Encontro: O amor (e o ódio) nos tempos do cólera

Atualizado: 29 de dez. de 2021



Gabriel García Marquez (1927 - 2014) que me permita usar da inspiração do título de um de seus livros mais clássicos, "O Amor nos tempos do cólera” (1985), para abordar algo realmente tão contemporâneo quanto inerente ao ser humano: a ambivalência. Amor e ódio: dois lados da mesma moeda?

Digo contemporâneo fazendo relação com a conjuntura política e social tão comentada, analisada e problematizada neste momento histórico. Estamos numa virada de século importante que, a partir da economia globalizada e da interferência brutal da internet na vida e rotina, vivemos uma constante luta de hábitos, valores e costumes que buscam se adaptar ao novo mundo, às novas exigências.

Definitivamente, estamos acelerados nas mudanças e usando da forma como é possível valores do século passado para tentarmos abordar e compreender os novos laços sociais. É como se, no final das contas, tivéssemos crescido de tamanho, mas usando as mesmas calças, que agora ficaram curtas!


Certamente esse clima de desadaptação gera um ambiente propício a novos embates. Diante de um cenário que possui ferramentas simbólicas que não mais cabem no século XXI o que ocorre? Novas buscas por apropriações do mundo: ideológicas, políticas de organização social e econômicas. Estamos, portanto, nesse momento de disputa que por isso envolve tanto ódio.


A ambivalência entre amor e ódio no nível pessoal é antiga e se faz presente e tão atual quanto antes, no século passado. De que se trata? Para explicações científicas e psicanalíticas podemos retomar conceitos como propostos por Melanie Klein em sua exposição sobre a ambivalência na relação mães-filhos ou tantos outros autores. Mas não iremos por esse caminho hoje, pois mais fácil do que compreender teoricamente é perceber a sua presença nas próprias vivências cotidianas:


Filho fazendo birra: o que vão pensar da educação que dei pra ele? Levanta daí menino!
Briga de casal: será que meu amor supera meu ódio para justificar eu me manter no relacionamento?
Irmãos: O brinquedo é meu, não mexe! A mãe é minha, sai pra lá! Meu pai gosta mais de mim do que você...

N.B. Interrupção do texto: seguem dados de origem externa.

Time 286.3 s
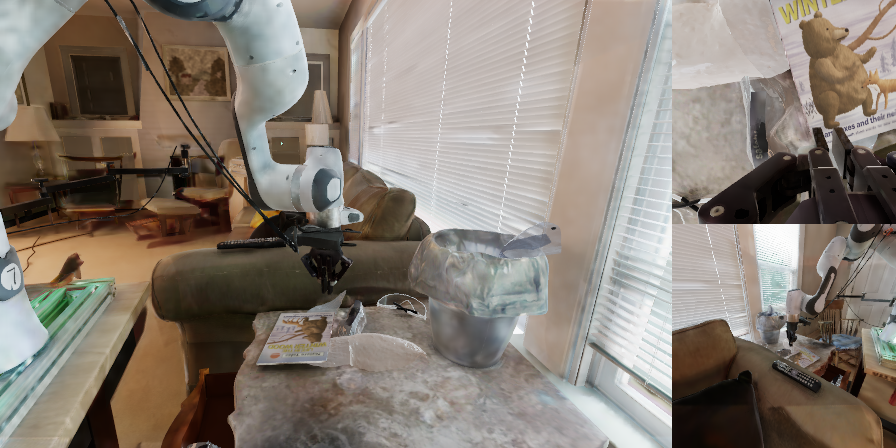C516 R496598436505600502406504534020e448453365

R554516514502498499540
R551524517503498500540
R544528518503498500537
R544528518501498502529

No geral, situações que expõem falhas, impotências, insuficiências, ou seja, características que normalmente as pessoas se esforçam a esconder, disparam aquela sensação de desconforto e geram reações instintivas de proteção - como o ódio, o “famoso” que na própria cultura se permite aparecer por algumas brechas: ditados populares, ironias, camuflados via perfis de redes sociais, metáforas, forças de expressão.

Um "tenho vontade de te matar" durante uma briga em tom de sarcasmo expressa realmente um desejo de findar o problema que está sendo discutido. Essas brechas na cultura que permitem a expressão do ódio viabilizam essa descarga pela via verbal, impedindo que haja uma passagem ao ato propriamente. O ato vem, portanto, quando a linguagem não deu conta de barrar!


Esse extenso e delicioso tema deu contornos à discussão presencial proposta por mim e Andrea Raquel, parceira e psicóloga de Piracicaba, que ocorreu em seu consultório no dia 28 de Novembro de 2019.


Assim como é o objeto de estudo da psicologia e psicanálise encontrar relações entre a organização social e as questões subjetivas íntimas, particulares de cada sujeito, também tivemos essa intenção a partir da problemática que deu o tom do encontro: as relações ambivalentes presentes na família. Abordamos dessa forma a complexidade das relações familiares e estas analisadas numa conjuntura social maior, a cultura.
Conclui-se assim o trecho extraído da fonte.